Traditional Culture Encyclopedia - Weather inquiry - What is the principle of snowfall caused by the Great Lakes effect?

What is the principle of snowfall caused by the Great Lakes effect?

The principle of snowfall caused by the Great Lakes effect is similar to that of warm front. Warm front refers to the front that warm air pushes the front to move to one side of the cold air mass during the front movement. The warm front moves slower than the cold front, which may cause continuous precipitation or fog.

It is precisely because the temperature of cold air passing through the lake has increased that when it moves to the lake shore, the temperature of air from the lake shore is higher than that from the land on the lake shore. The air from the lake is equivalent to a warm air mass, and the land on the shore of the lake is equivalent to a cold air mass. The warm air mass actively moves to the cold air mass, which is a warm front and forms snowfall.

After the warm front crossed the border, the warm air mass occupied the position of the original cold air mass. Warm fronts are mostly active in northeast China and the middle and lower reaches of the Yangtze River, and are often accompanied by cold fronts. When the warm front crosses the border, it is warm and humid, the temperature rises, the pressure drops, and the weather turns cloudy and rainy.

In the warm front, the warm air mass slides slowly upward along the front in the process of pushing the cold air mass, and is adiabatic cooled during the sliding process. When it reaches the condensation height, a cloud system is produced on the front. If the sliding height of warm air is high enough and the water vapor is sufficient, a broad and systematic layered cloud system will often appear on the front.

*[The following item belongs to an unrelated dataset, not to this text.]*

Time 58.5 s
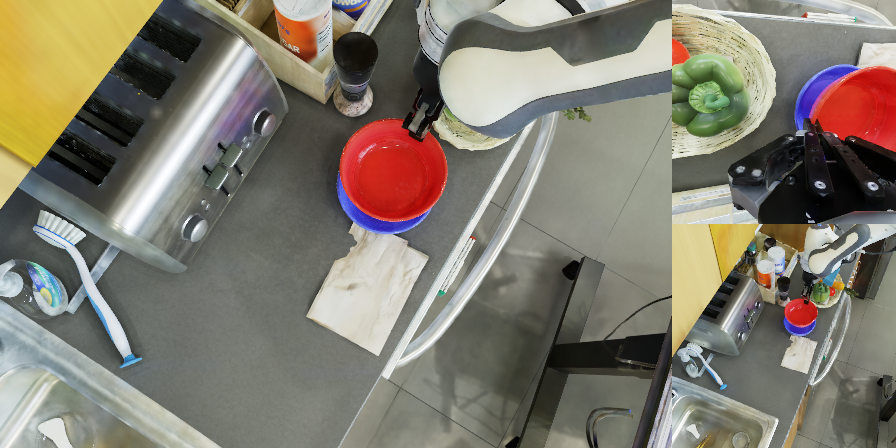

Typical cloud sequences are cirrus, cirrostratus, stratosphere and nimbostratus. The thickness of the cloud varies with the rising height of warm air, which can generally reach several kilometers. The thicker it is, the thicker it can reach the tropopause. The closer it is to the ground front, the thicker the cloud is. Warm front precipitation mainly occurs in the rain layer, mostly continuous precipitation.

The width of precipitation varies with the slope of the front, generally 300-400 kilometers. Because of the uneven distribution of air humidity and vertical velocity, the warm front cloud system is sometimes discontinuous, and there may be a cloudless gap of several kilometers or even hundreds of kilometers.